Rosalie se dio la vuelta para mirar a Carlos.
—¡Oh, Dios mío! —aulló.
Mientras Rosalie chillaba, notaron una sacudida que los zarandeó hacia delante y hacia atrás, pero el conductor del camión consiguió reducir y frenar antes de chocar.
Temblando de alivio, se volvieron a mirar a su hijo de dos años. Carlos intentaba bajar de su asiento, con toda tranquilidad.
—Se cree que hemos llegado —dijo Tony, con la voz tomada y las manos todavía aferradas al volante. Al cabo de un momento, y temblando todavía, abrió la puerta del coche para saludar al hombre cuya rápida reacción les había salvado la vida.

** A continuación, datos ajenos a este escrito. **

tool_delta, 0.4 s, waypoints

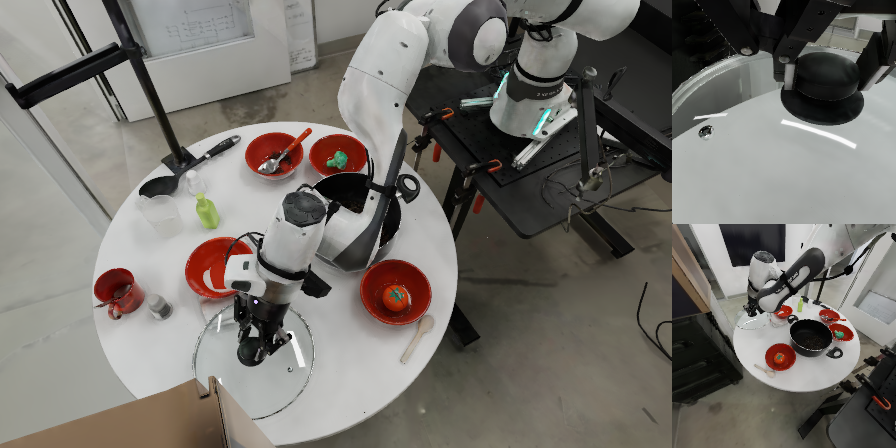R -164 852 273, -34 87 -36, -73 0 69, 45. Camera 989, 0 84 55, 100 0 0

Tres horas después estaban en la mesa del comedor de la casa de Ted y Marie en Bay Shore. La grúa había tardado cuarenta minutos en llegar, y habían provocado una enorme retención en la autopista. Ted había ido a recogerlos a la gasolinera donde se habían quedado.
A todos los adultos de la mesa: Rosalie y Tony, Marie y Ted, la madre y el hermano de Ted, los embargaba un profundo sentimiento de gratitud, porque estaban convencidos de que podían haber muerto si el conductor que llevaban detrás hubiera ido pegado a ellos o hubiera sido incapaz de frenar.

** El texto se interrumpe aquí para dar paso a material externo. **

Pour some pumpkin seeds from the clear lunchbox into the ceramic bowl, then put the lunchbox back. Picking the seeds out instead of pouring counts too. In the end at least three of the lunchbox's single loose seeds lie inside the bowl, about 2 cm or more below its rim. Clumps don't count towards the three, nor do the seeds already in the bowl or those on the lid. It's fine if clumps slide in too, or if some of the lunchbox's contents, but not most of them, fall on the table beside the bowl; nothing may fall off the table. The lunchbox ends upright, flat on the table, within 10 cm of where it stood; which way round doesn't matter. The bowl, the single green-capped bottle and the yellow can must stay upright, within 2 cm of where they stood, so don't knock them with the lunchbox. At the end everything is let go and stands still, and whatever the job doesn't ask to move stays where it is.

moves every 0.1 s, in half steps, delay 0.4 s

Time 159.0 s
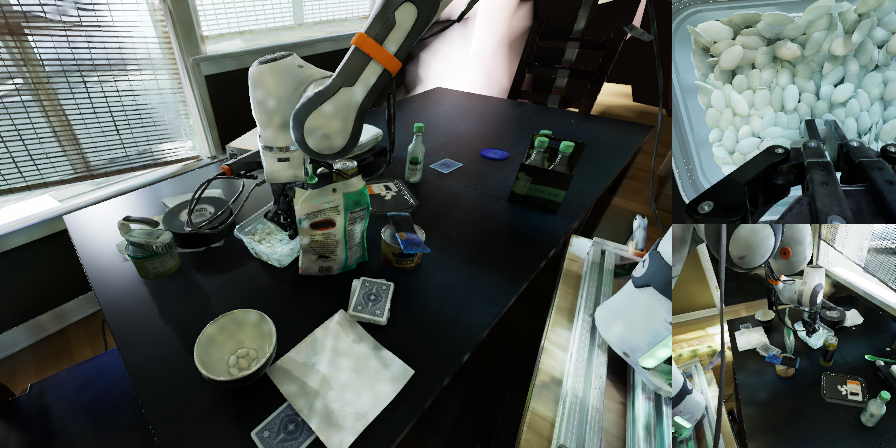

—Podía haber sido muy distinto —dijo Rosalie, mientras miraba por la ventana a Carlos, feliz, mientras uno de sus primos mayores le empujaba el columpio.
—Y aún puede ser muy distinto, si no te deshaces de ese coche viejo que tienes, Tony —dijo con franqueza Ted, un hombre corpulento con actitud resuelta—. Llevas demasiado tiempo cuidando ese cacharro. Sé que has estado posponiendo la compra de un coche nuevo, y sé por qué. Todas esas facturas médicas de Carlos te han comido vivo. Pero el chaval no superó la leucemia para que os matéis todos en un accidente de coche. Búscate uno bueno y yo te prestaré el dinero, ¿de acuerdo?
Tony miró agradecido a su cuñado. Sabía que aunque Ted dijera que le prestaba el dinero, nunca permitiría que se lo devolviera.
—Sé que tienes razón, Ted —admitió—. No voy a subir a mi familia a ese cacharro nunca más. Incluso antes de que se estropeara, ya estaba pensando en un coche que sería perfecto para nosotros y que no puede ser muy caro. Es un Cadillac que tiene diez años. Era de una señora mayor para la que trabajé hace un par de semanas. Fue un trayecto bastante largo.
Ya sabes que entiendo de coches. Ese está perfecto. Seguramente consume más gasolina que uno nuevo, pero apuesto a que lo puedo conseguir a precio de coste, que no puede ser mucho.
—¿Te refieres a esa señora de la que estuvimos hablando al venir, Tony? —Preguntó Rosalie—. ¿La del funeral que se celebra hoy?
—Sí, la señora Morrow. Era su coche y probablemente lo pondrán en venta.
—Compruébalo, Tony —dijo Ted—. No pierdas tiempo.
No hay mucho mercado para un Cadillac de diez años. Es fácil que lo consigas.
—Me acercaré al edificio donde ella vivía. Puede que alguien me diga con quién he de hablar para eso —prometió Tony—. Yo apreciaba realmente a la señora Morrow y tengo la sensación de que ella me apreciaba a mí.
Y tengo la absurda corazonada de que ella querría que yo tuviera su coche, pensó.